This section focuses on the improvements in Windows 2012 R2. Since there has been just one year between the releases of Windows Server 2012 and Windows Server 2012 R2, we’ll treat them as one release. The features that are specific to Windows Server 2012 R2 will be noted as such. First, let’s talk about the new features and how guest (virtual machine) clusters have been given some great options:
One of the most important factors to understand in clustering is the quorum—what it does, why you need one, and what improvements have been made to Windows Server 2012 R2 that improve the quorum’s resiliency. In the next subsection we’ll explain what a quorum is so that you can gain a deeper understanding of its use in clustering.
According to Webster’s New World College Dictionary, Third Edition, a quorum is “the minimum number of members required to be present at an assembly or meeting before it can validly proceed to transact business.” This definition holds true for the use of the term quorum as it pertains to a cluster. The best way to start gathering the technical needs for your cluster is to understand what a quorum is and what it’s used for.
The quorum has been around since the inception of clustering and has been a major component and an unsung hero of sorts. In each revision of Windows Server, improvements to the quorum have been made to bring us to where we are now with extremely advanced quorum capabilities in Windows Server 2012. The quorum is the setting in the failover that determines the number of failures a cluster can have or sustain and keep the cluster (services) online. Once you have exceeded the quorum’s threshold, that cluster goes offline.
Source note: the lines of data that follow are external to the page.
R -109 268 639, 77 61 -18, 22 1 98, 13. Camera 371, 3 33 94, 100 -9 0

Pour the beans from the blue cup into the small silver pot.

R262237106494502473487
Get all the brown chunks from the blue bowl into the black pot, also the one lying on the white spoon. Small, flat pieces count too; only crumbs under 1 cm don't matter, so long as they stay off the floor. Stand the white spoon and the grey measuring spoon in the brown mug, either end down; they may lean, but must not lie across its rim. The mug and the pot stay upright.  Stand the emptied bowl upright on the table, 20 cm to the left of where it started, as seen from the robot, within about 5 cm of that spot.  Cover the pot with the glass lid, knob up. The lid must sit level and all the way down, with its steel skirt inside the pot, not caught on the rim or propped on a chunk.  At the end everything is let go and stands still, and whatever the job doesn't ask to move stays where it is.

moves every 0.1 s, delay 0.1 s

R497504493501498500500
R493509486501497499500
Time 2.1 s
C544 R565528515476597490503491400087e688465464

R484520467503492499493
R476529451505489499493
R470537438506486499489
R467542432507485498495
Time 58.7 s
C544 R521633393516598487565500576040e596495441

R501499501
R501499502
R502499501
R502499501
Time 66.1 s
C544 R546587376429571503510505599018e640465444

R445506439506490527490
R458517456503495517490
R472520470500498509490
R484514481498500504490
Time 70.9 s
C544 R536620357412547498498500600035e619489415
The cluster does not count the nodes and resource numbers, so it doesn’t look at the current capacity and decided to shut the services down. Think of it like this: There are 100 nodes in a cluster; that does not mean that if 50 of them go down, the cluster shuts off when it reaches 51 nodes down. The cluster is completely unaware of the server count or what resources are being over- or underutilized. Instead, the responsibility of the quorum is to help prevent an anomaly called split-brain, where two servers in a cluster are attempting to write the same file or take ownership of the same resources, potentially corrupting them.
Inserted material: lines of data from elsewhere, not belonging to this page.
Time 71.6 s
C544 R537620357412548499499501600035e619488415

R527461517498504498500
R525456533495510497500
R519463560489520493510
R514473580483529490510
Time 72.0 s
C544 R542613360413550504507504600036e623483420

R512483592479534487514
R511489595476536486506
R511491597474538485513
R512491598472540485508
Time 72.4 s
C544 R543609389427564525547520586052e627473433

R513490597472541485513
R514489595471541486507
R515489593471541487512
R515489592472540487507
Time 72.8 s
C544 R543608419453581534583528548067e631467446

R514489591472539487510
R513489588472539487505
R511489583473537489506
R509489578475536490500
The job of the quorum in this capacity is to prevent the problem from happening and essentially decide whether the cluster can or should continue to function, stopping a problematic node’s service until it can communicate properly with the rest of the clusters. When the issue is resolved, the quorum will allow the problematic node to rejoin the cluster group and restart all the needed services. The quorum decision is done through votes; each node in a cluster has a single vote, and the cluster itself can be configured as a witness vote. The witness can be a file share or a disk (as a best practice from the Cluster team at Microsoft, you should always configure a cluster with an odd number of members). The odd number of nodes gives you the ability to have an even number of quorum votes, and the odd resource can be the witness for outages. Adding this additional node ensures that if half the cluster goes down, the witness node will keep it alive.
Having a highly available virtual infrastructure is a major factor in the success of your HA plan. Considerations for storage options and how to connect the storage to your virtual machines so that they run uninterrupted when hardware fails are imperative. Design considerations include how to store your VMs and what kinds of components are required to provide the benefits for fault tolerance. The following is a list of highly available storage options:
Storage Spaces is considered one of the great new features of Windows Server 2012 and Server 2012 R2. The main advantage is the ability to manage a bunch of disks as a single virtual disk drive. The virtual disk type dictates how data is written across the physical disks.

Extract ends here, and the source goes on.